Please note: Spend no more than 20 minutes on each step and take breaks in between each step. Keep in mind that you’re just taking notes for Steps 1-3, writing in phrases and fragments, you don’t have to worry about grammar, punctuation, or any of that.
Step One: Write down the who, what, when, where and how of the emotionally transformative event or moment. Write as many factual and observational details as you can. Write every detail you can recall, nothing is too small to describe. Write both the positive and negative facts and observations. If you run out of things to say before time is up, zoom out and/or zoom in, whichever one offers more recollections. An example of zooming out is: What was going on in the world at the time? An example of zooming in is: What were you or other people wearing? What did you see, hear, smell, touch, taste?
Step Two: Write about how this event affected you emotionally at the time. Explore your internal landscape. Link your feelings to the specific facts you described in the first step. What did you feel? Why did you feel this way? How did these feelings about this situation impact the rest of your life? If you run out of things to say before the time is up, look at a line you already wrote and ask yourself: What else is this connected to?

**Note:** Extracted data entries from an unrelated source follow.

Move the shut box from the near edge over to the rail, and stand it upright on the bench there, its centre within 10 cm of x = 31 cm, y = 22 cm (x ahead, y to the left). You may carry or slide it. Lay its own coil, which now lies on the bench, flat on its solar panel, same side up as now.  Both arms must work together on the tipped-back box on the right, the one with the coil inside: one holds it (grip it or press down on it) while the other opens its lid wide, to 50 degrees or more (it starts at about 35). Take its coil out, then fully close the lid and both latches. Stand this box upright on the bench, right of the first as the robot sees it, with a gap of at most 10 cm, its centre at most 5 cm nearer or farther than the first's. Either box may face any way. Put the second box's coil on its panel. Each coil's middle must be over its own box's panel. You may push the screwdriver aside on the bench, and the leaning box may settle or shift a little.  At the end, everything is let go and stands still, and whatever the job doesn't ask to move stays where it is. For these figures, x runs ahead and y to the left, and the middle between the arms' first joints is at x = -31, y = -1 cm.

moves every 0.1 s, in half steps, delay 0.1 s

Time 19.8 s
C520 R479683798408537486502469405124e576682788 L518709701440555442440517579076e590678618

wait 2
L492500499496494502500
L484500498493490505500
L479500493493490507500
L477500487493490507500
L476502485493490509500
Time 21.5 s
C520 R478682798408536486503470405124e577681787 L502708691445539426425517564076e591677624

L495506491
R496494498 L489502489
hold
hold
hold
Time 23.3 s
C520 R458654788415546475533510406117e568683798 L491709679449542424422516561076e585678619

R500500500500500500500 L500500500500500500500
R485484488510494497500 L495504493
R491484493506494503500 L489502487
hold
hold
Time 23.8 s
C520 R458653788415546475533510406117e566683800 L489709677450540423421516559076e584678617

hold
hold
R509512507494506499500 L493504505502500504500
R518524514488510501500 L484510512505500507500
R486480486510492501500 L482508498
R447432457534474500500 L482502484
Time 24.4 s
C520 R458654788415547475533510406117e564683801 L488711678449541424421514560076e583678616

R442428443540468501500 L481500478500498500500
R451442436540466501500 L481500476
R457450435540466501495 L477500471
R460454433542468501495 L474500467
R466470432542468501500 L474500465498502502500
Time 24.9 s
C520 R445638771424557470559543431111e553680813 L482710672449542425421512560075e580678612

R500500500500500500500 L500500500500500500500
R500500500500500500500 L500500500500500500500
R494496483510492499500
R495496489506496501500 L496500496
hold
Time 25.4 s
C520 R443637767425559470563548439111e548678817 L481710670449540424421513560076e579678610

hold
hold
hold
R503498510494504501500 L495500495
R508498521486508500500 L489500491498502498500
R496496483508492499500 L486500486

Step Three: Write about your perspective on this event now. Explore the things you know now that you didn’t know before this happened. How and when did your knowing change? What meaning do you assign to this experience? What questions remain? How does this experience connect to other experiences in your life, to other people’s experiences, to the human condition?
Step Four: Using the notes you’ve taken, write a piece about the memory, event, or situation you’re describing. It can be any form you like: a letter, poem, essay, short story, whatever form you like.